State oil giant Saudi Aramco has produced more than 65 billion barrels of oil from the world’s largest oil field, Ghawar, a top executive said.
The field has been pumping since 1951.
“Ghawar’s original reserves are over 100 billion barrels. Ghawar is still going strong, we are pampering Ghawar...We can sustain production for many years to come,” Saad Turaiki, vice president of Southern Area Oil Operations, said.
Aramco is pumping more than 5 million barrels per day (mbpd) from the giant field, more than half of its 8 to 8.5 mbpd crude production, Turaiki said.

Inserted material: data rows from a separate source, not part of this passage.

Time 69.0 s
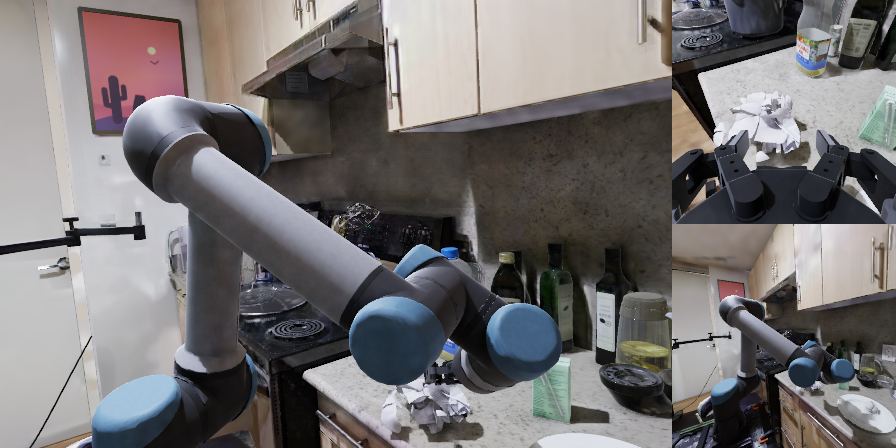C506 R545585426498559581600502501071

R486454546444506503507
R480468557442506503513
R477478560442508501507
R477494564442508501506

The kingdom produced at 8.2 mbpd in March, a Reuters survery showed.
The five discovery wells at Ghawar, have produced more than 350 million (mbpd) and are still producing today at a combined rate of 6,000 bpd, Turaiki said at a conference.
Proponents of the theory that global oil output is at or near its peak have said Saudi reserves may be less than stated and that fields like Ghawar may be under strain.
Aramco plans to inject 40 million standard cubic feet per day (scfd) of carbon dioxide into the field. Carbon capture and storage is looked upon favourably by oil producers as they need to inject gas into oilfields anyway to maintain oil pressure. If they can use CO2 instead of natural gas, they can send the natural gas to local grids where it can be used by industry or in power plants. In 1959, it injected gas for 20 years in one of the fields’ areas Ain Dar to sustain the reservoir pressure.
It then injected water in 1964 to maximize recovery at the field, Turaiki said at the conference. “Saudi Aramco is not sparing any efforts to sustain production at Ghawar,” he told Reuters.
“We are not doing our pilot CO2 project because the field is depleting, water injection is enough,” he told Reuters.
The project would be implemented in Uthmaniyah, one of the field’s areas, and will start in 2013, Turaiki said.
A government official said in February the project would be launched by 2012. “We are doing it to quantify how much reserves we can recover and for the environment,” said Turaiki.
The kingdom’s raw gas production stands at nearly 10 billion cfd, Turaiki said.